— Pas celui-ci!… Il est si jeune!… Il a une petite figure si douce!…

— À propos, puisque tu veux en faire ton camarade, occupe-toi de lui donner un nom…

— Un nom?… Et lequel?…

— Jocko, parbleu!… Tous les singes s'appellent Jocko!»

Il est probable que ce nom ne convenait pas à Llanga. Il ne répondit rien et retourna auprès de son protégé.

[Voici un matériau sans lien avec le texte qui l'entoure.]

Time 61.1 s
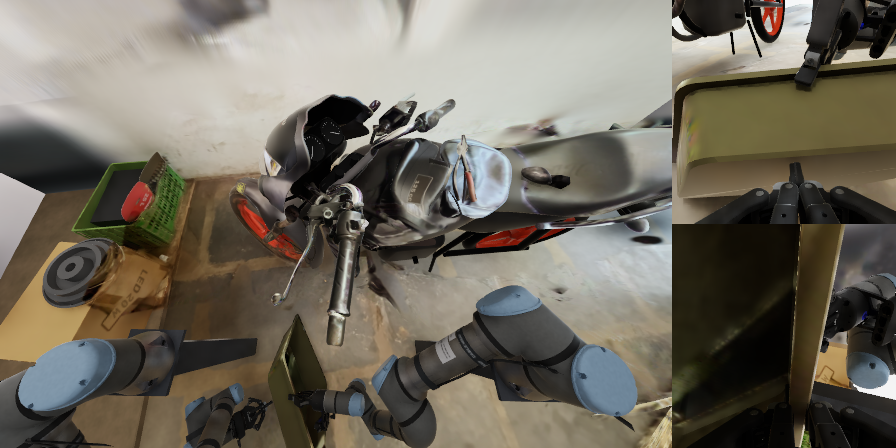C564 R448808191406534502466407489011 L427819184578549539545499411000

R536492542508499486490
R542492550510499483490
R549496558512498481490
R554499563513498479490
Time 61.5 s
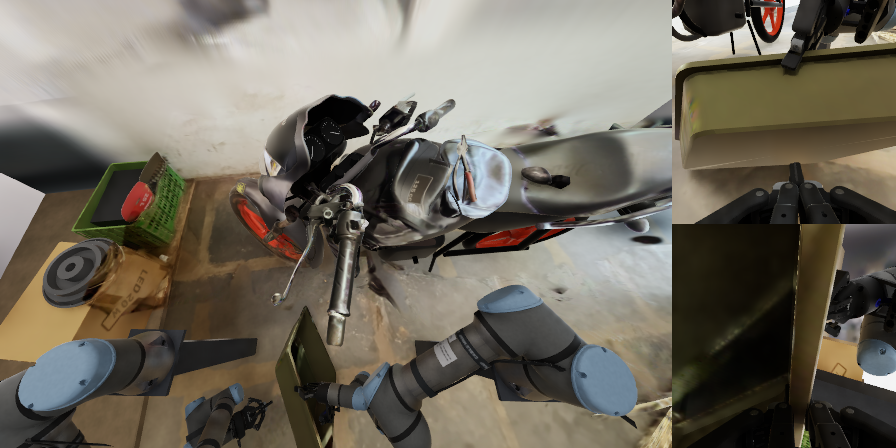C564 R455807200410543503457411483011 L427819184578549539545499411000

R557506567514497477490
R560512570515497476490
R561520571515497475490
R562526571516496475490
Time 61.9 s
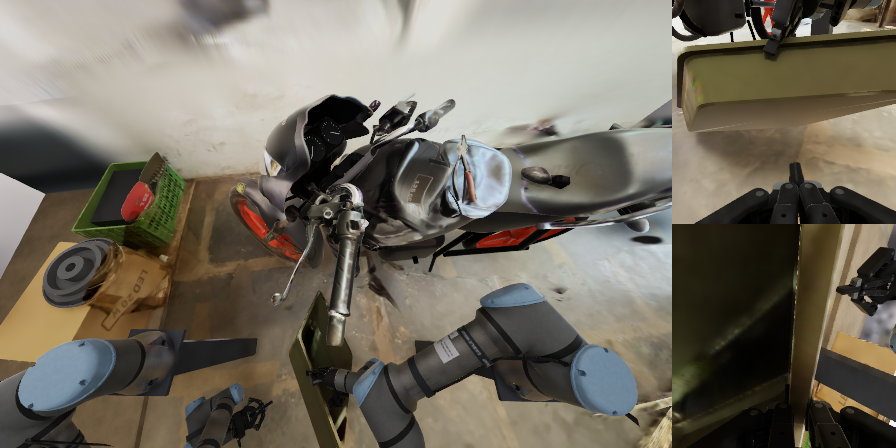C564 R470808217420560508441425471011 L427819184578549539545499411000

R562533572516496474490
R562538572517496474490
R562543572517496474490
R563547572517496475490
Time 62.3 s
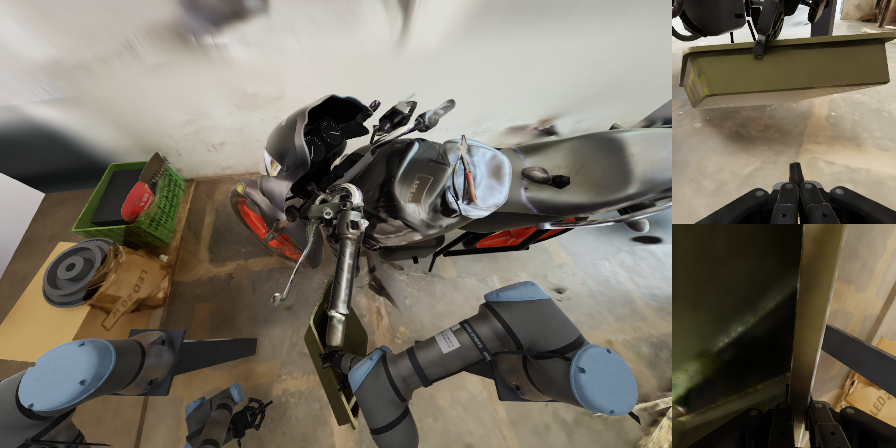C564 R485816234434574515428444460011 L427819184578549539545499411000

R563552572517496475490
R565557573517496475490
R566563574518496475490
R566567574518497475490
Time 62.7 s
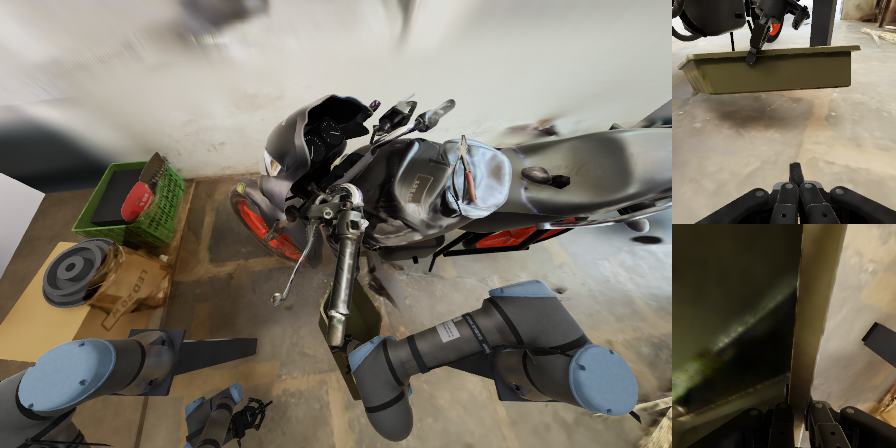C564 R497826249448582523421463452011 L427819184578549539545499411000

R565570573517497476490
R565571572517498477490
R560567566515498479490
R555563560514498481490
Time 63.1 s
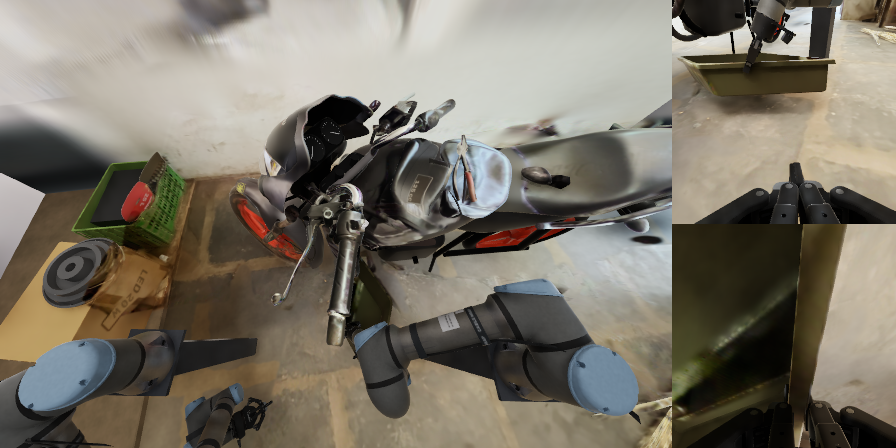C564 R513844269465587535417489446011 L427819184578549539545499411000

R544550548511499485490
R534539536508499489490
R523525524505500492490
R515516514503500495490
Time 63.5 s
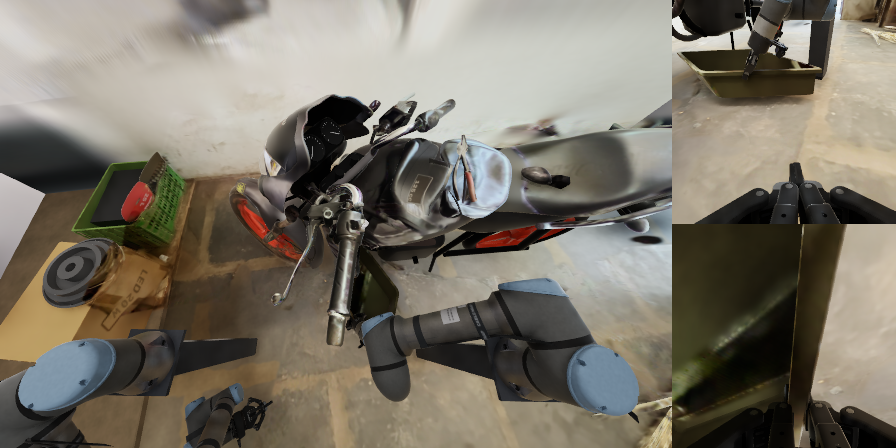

Pendant cette matinée, la navigation fut favorisée et on n'eut point trop à souffrir de la chaleur. La couche de nuages était assez épaisse pour que le soleil ne pût la traverser. Il y avait lieu de s'en féliciter, puisque le rio Johausen coulait parfois à travers de larges clairières. Impossible de trouver abri le long des berges, où les arbres étaient rares. Le sol redevenait marécageux. Il eût fallu s'écarter d'un demi-kilomètre à droite ou à gauche pour atteindre les plus proches massifs. Ce que l'on devait craindre, c'est que la pluie ne reprît avec sa violence habituelle, mais le ciel s'en tint à des menaces.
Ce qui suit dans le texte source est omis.